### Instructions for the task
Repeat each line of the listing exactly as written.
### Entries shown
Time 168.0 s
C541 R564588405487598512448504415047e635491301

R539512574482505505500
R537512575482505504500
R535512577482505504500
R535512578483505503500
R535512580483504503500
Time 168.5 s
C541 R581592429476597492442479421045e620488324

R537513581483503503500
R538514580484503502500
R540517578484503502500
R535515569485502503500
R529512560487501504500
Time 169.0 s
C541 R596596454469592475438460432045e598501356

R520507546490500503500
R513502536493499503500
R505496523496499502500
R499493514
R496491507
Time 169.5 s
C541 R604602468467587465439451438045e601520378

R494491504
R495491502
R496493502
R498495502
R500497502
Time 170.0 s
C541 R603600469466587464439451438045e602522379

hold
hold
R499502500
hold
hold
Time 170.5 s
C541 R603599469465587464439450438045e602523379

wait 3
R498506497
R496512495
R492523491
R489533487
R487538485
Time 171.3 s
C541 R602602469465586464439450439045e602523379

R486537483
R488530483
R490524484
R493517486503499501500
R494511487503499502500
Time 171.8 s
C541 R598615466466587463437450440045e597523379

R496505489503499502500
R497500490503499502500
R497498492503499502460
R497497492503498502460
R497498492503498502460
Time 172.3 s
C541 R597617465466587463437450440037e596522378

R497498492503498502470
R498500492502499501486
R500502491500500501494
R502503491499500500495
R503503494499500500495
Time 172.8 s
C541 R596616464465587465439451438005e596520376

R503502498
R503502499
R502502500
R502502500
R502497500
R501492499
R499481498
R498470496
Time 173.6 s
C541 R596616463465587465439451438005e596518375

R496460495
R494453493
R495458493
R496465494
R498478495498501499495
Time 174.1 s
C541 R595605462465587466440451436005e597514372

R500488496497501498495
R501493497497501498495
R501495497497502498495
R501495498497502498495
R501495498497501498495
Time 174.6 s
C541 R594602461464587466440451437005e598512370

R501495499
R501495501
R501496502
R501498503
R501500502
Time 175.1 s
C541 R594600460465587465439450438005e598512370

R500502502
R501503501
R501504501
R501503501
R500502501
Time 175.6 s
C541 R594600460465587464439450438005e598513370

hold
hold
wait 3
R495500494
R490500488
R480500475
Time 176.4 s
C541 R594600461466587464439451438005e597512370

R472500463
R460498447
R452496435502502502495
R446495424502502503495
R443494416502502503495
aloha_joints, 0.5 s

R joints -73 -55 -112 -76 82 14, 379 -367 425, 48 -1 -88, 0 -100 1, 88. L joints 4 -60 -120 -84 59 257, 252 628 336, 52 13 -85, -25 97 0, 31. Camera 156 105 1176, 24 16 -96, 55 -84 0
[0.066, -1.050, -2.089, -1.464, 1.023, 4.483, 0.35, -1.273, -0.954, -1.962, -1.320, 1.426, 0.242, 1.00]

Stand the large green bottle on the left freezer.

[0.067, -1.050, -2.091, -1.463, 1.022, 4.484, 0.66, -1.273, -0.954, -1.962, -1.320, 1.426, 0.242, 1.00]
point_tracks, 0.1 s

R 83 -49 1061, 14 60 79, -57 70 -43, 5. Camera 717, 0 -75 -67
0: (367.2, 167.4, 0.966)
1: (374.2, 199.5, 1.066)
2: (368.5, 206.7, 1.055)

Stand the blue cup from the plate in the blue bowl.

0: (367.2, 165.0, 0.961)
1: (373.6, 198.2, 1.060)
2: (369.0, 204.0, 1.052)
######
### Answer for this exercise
Time 168.0 s
C541 R564588405487598512448504415047e635491301

R539512574482505505500
R537512575482505504500
R535512577482505504500
R535512578483505503500
R535512580483504503500
Time 168.5 s
C541 R581592429476597492442479421045e620488324

R537513581483503503500
R538514580484503502500
R540517578484503502500
R535515569485502503500
R529512560487501504500
Time 169.0 s
C541 R596596454469592475438460432045e598501356

R520507546490500503500
R513502536493499503500
R505496523496499502500
R499493514
R496491507
Time 169.5 s
C541 R604602468467587465439451438045e601520378

R494491504
R495491502
R496493502
R498495502
R500497502
Time 170.0 s
C541 R603600469466587464439451438045e602522379

hold
hold
R499502500
hold
hold
Time 170.5 s
C541 R603599469465587464439450438045e602523379

wait 3
R498506497
R496512495
R492523491
R489533487
R487538485
Time 171.3 s
C541 R602602469465586464439450439045e602523379

R486537483
R488530483
R490524484
R493517486503499501500
R494511487503499502500
Time 171.8 s
C541 R598615466466587463437450440045e597523379

R496505489503499502500
R497500490503499502500
R497498492503499502460
R497497492503498502460
R497498492503498502460
Time 172.3 s
C541 R597617465466587463437450440037e596522378

R497498492503498502470
R498500492502499501486
R500502491500500501494
R502503491499500500495
R503503494499500500495
Time 172.8 s
C541 R596616464465587465439451438005e596520376

R503502498
R503502499
R502502500
R502502500
R502497500
R501492499
R499481498
R498470496
Time 173.6 s
C541 R596616463465587465439451438005e596518375

R496460495
R494453493
R495458493
R496465494
R498478495498501499495
Time 174.1 s
C541 R595605462465587466440451436005e597514372

R500488496497501498495
R501493497497501498495
R501495497497502498495
R501495498497502498495
R501495498497501498495
Time 174.6 s
C541 R594602461464587466440451437005e598512370

R501495499
R501495501
R501496502
R501498503
R501500502
Time 175.1 s
C541 R594600460465587465439450438005e598512370

R500502502
R501503501
R501504501
R501503501
R500502501
Time 175.6 s
C541 R594600460465587464439450438005e598513370

hold
hold
wait 3
R495500494
R490500488
R480500475
Time 176.4 s
C541 R594600461466587464439451438005e597512370

R472500463
R460498447
R452496435502502502495
R446495424502502503495
R443494416502502503495
aloha_joints, 0.5 s

R joints -73 -55 -112 -76 82 14, 379 -367 425, 48 -1 -88, 0 -100 1, 88. L joints 4 -60 -120 -84 59 257, 252 628 336, 52 13 -85, -25 97 0, 31. Camera 156 105 1176, 24 16 -96, 55 -84 0
[0.066, -1.050, -2.089, -1.464, 1.023, 4.483, 0.35, -1.273, -0.954, -1.962, -1.320, 1.426, 0.242, 1.00]

Stand the large green bottle on the left freezer.

[0.067, -1.050, -2.091, -1.463, 1.022, 4.484, 0.66, -1.273, -0.954, -1.962, -1.320, 1.426, 0.242, 1.00]
point_tracks, 0.1 s

R 83 -49 1061, 14 60 79, -57 70 -43, 5. Camera 717, 0 -75 -67
0: (367.2, 167.4, 0.966)
1: (374.2, 199.5, 1.066)
2: (368.5, 206.7, 1.055)

Stand the blue cup from the plate in the blue bowl.

0: (367.2, 165.0, 0.961)
1: (373.6, 198.2, 1.060)
2: (369.0, 204.0, 1.052)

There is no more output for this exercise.